- Genre: Legal drama
- Screenplay by: Bryan Elsley; Gillian McCormack; Maryam Hamidi; Jingan Young;
- Starring: Brandon Grace; Ro Kumar; Eilidh Park; George Prentice; Alyth Ross; Rebecca Bell;
- Country of origin: United Kingdom
- Original language: English
- No. of series: 1
- No. of episodes: 8

Production
- Executive producers: Bryan Elsley; Gillian McCormack; Gaynor Holmes; Gavin Smith; Daniel Donnelly;
- Production company: Balloon Scotland

Original release
- Network: BBC One

= Counsels (TV series) =

British television series

Counsels is an upcoming British legal drama television series set in Scotland for BBC One and BBC Scotland.

==Premise==
The series follows five young lawyers in Glasgow who previously trained together and are now practising law across the city.

==Cast==
- Brandon Grace
- Ro Kumar
- Eilidh Park
- George Prentice
- Alyth Ross
- Rebecca Bell
- Mitchell Robertson
- Michelle Gomez
- Derek Riddell
- Laura Haddock
- Daniela Nardini
- Michael Nardone
- Sally Howitt
- Stuart Bowman
- Neshla Caplan
- Stephen Purdon
- Mhairi Black

==Production==
The eight-part series is written by Bryan Elsley and Gillian McCormack and was commissioned in March 2025. It is produced by Balloon Scotland and will air on BBC One.

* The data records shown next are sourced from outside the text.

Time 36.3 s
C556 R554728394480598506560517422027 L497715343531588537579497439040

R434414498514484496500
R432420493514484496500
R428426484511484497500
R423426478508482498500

Co-writers are Maryam Hamidi and Jingan Young. Elsey and McCormack are also executive producers alongside Gaynor Holmes, Gavin Smith and Daniel Donnelly.

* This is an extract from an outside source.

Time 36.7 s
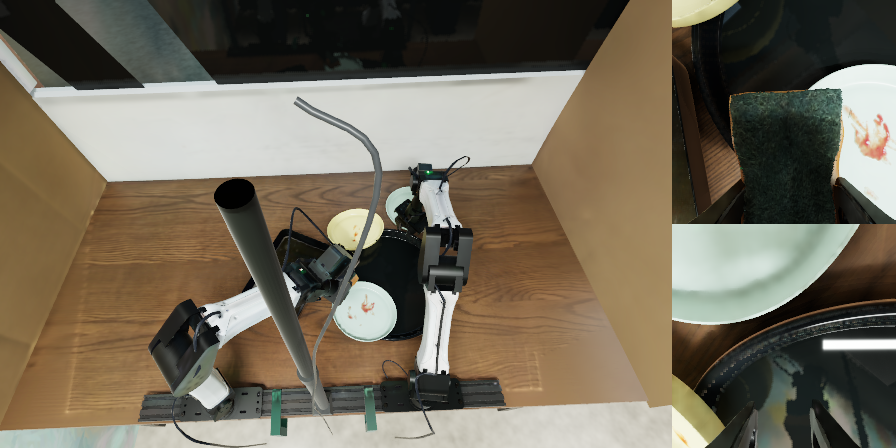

The cast is led by Brandon Grace, Ro Kumar, Eilidh Park, George Prentice, Alyth Ross and Rebecca Bell as the young lawyers, as well as established Scottish performances such as Daniela Nardini, Michelle Gomez, Derek Riddell and Stuart Bowman. In October 2025, Mhairi Black joined the cast in her first acting role.

Filming took place in Glasgow in August 2025.